Gabrovo era una ciudad desolada, compuesta por edificios provisionales de madera. Durante meses, Rob había anhelado una comida cocinada por otras manos, un fino manjar servido en la mesa de una taberna. Los judíos se detuvieron en Gabrovo para visitar a un mercader, el tiempo justo para que Rob fuese a una de las tres posadas. La comida resultó una terrible decepción; habían salado demasiado la carne, en un vano intento por ocultar que estaba echada a perder; el pan era duro y rancio, con agujeros por los que, sin la menor duda, habían pasado los gorgojos. El alojamiento era tan insatisfactorio como el precio. Si los otros dos hostales no eran mejores, un crudo invierno esperaba a los demás miembros de la caravana, pues todas las habitaciones disponibles estaban abarrotadas de jergones y los viajeros tendrían que dormir codo con codo.

Al grupo de Meir le llevó menos de una hora llegar a Tryavna, una población mucho más pequeña que Gabrovo. El barrio judío —un grupo de edificios con techo de paja, de maderos agrisados por el paso del tiempo, combinados como para reconfortarse mutuamente —estaba separado del resto de la ciudad por viñedos y campos pardos donde las vacas pastaban los tocones de las hierbas agostadas por el frío. Entraron en un patio con suelo de tierra, donde unos chicos se hicieron cargo de los animales.

—Será mejor que esperes aquí —dijo Meir a Rob.

La espera no fue larga. En breve, Simon fue a buscarlo y lo llevó a una las casas, donde bajaron por un oscuro pasillo que olía a manzanas y entraron en una habitación que como único mobiliario tenía una silla y una mesa cubierta de libros y manuscritos. La silla estaba ocupada por un anciano de barba y pelo blancos como la nieve, hombros redondeados y fuertes, papada laxa y grandes ojos castaños, acuosos a causa de la edad, aunque lograron penetrar hasta la esencia misma de Rob. No hubo presentaciones; fue lo mismo que comparecer ante un noble.

—Le hemos dicho al
rabbenu
que viajas a Persia y necesitas aprender la lengua de ese país para hacer negocios —dijo Simon—. El
rabbenu
preguntó si el placer del conocimiento no es razón suficiente para estudiar.

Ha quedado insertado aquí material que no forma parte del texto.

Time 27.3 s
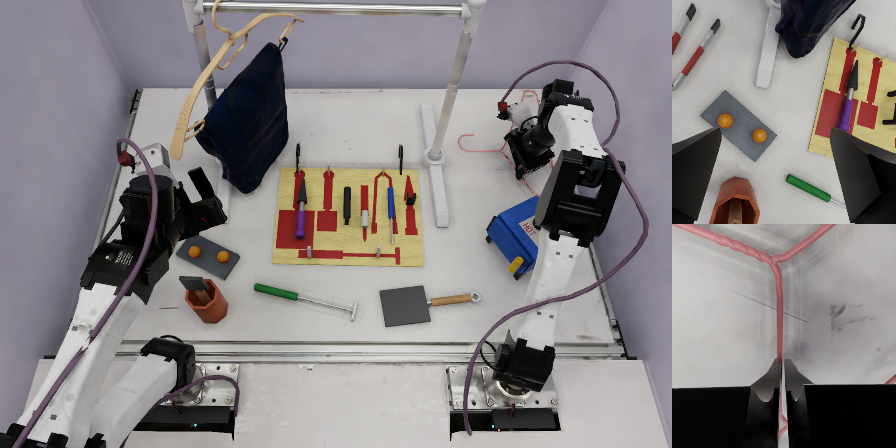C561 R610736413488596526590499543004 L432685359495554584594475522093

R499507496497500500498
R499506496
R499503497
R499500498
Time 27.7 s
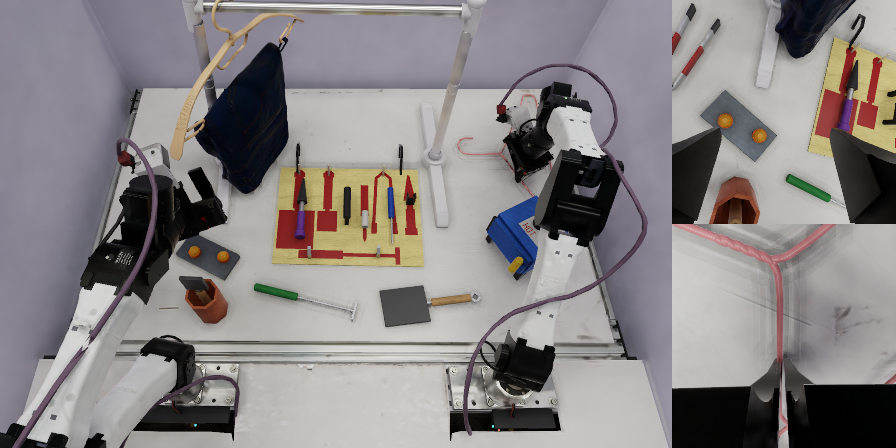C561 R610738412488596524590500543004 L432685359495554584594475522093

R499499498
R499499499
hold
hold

—A veces hay placer en el estudio —reconoció Rob, hablándole directamente al anciano—. Para mí, generalmente significa un trabajo arduo. Estoy aprendiendo la lengua de los persas porque abrigo la esperanza de que me permita obtener lo que deseo.

Simon y el
rabbenu
hablaron atropelladamente.

—Pregunta si siempre te muestras tan sincero. Le dije que eres lo bastante directo como para decirle a un agonizante que se está muriendo, y él me ha respondido: «Esa sinceridad es suficiente.»

—Dile que tengo dinero y le pagaré comida y albergue.

El sabio meneó la cabeza.

—Esto no es una posada. Quienes viven aquí deben trabajar —informó Shlomo ben Eliahu por boca de Simon—. Si el Inefable es misericordioso este invierno no tendremos necesidad de un cirujano barbero.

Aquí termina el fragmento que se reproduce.